Das sind nur einige wenige Beispiele, die kaum zeigen, was Nios E-Autos auf dem Kasten haben. Die Tiefen der Software und was damit bei Nio alles möglich ist, könnt ihr in nur zwei Wochen kaum ausschöpfen:App zur Automatisierung von Fahrzeugfunktionen im Nio EL6Ein kleiner Einblick, wie ihr euch den Nio EL6 personalisieren könnt.

Für mich steht fest: Mit der Software führt Nio die alteingesessenen Autobauer vor. Es heißt schon seit langem, dass gerade chinesische E-Autos zu Smartphones auf Rädern werden. Doch erst mit dem EL6 habe ich wirklich erlebt, was das bedeutet – und es ist absolut kein Minuspunkt, wie es oft aus der Verbrenner-Fanecke zu hören ist.

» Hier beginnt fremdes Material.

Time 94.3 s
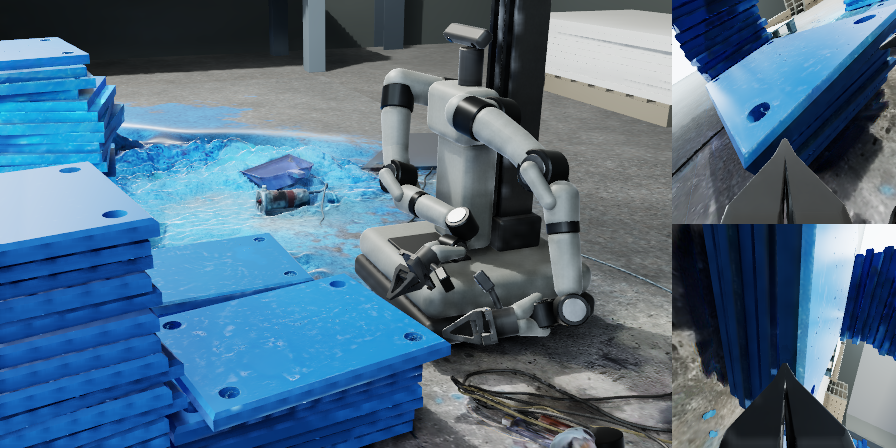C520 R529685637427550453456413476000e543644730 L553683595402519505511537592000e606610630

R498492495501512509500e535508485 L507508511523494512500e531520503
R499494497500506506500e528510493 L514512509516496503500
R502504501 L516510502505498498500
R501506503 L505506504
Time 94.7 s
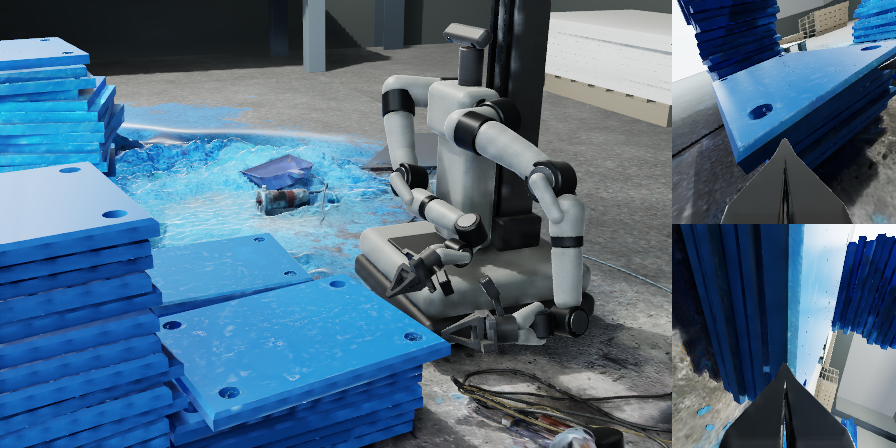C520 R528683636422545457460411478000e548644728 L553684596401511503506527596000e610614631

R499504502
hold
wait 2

Vom Sprachassisten Nomi über Feintuning und Personalisierungsfunktionen, die weit über gespeicherte Sitzpositionen für unterschiedliche Fahrer hinausgehen, bis zu den programmierbaren Automatisierungen – Nio zeigt, was es bedeutet, wenn das Auto zum fahrenden Computer wird und ihr ihn steuert.

Diese Abstriche macht ihr bei Nio – noch

Der EL6 ist Nios Einsteiger-SUV und kommt trotzdem zu einem stolzen Preis: 53.500 Euro in der Basis werden fällig – und das ist nur das Auto, ohne Batterie. Die kostet 169 Euro (Standard-Batterie mit 75 kWh Kapazität, 406 km WLTP-Reichweite) oder sogar 289 Euro (Long Range, 100 kWh Kapazität, 529 km) pro Monat, wenn ihr euch für die Mietoption entscheidet.

Wollt ihr die Batterie kaufen – und damit auf die Wechselmöglichkeit verzichten –, werden nochmal 12.000 oder sogar 21.000 Euro mehr fällig. Für maximale Reichweite und Batteriekauf kommen also schon 74.500 Euro zusammen – reichlich happig für den Einstieg ins Nio-Sortiment.

Nio selbst sieht sich als Konkurrent für Kunden, die sich sonst bei BMW oder Mercedes wohl fühlen – in vielerlei Hinsicht zurecht. Gerade den höherpreisigen Modellen von Nio traue ich da viel zu. Beim EL6 allerdings merkt man hier und da, dass gespart wird. So knarzte es etwa beim Bremsen von der Hinterbank aus – woher genau das Geräusch kam, konnte ich nicht feststellen.

Den linken Fuß legt ihr als Fahrer auf einer Kunststofffläche ab, bei der in meinem Fall klar zu spüren war, dass die Plastikverkleidung nur aufliegt, nicht verklebt ist und schon gar nicht metallen. Ehrlich gesagt: Für mich ist das absolut kein Hinderungsgrund, Nio den Daumen hoch zu geben. Aber Mercedes- und BMW-Kunden, die Nio ansprechen will, sind für die Preise anderes gewohnt.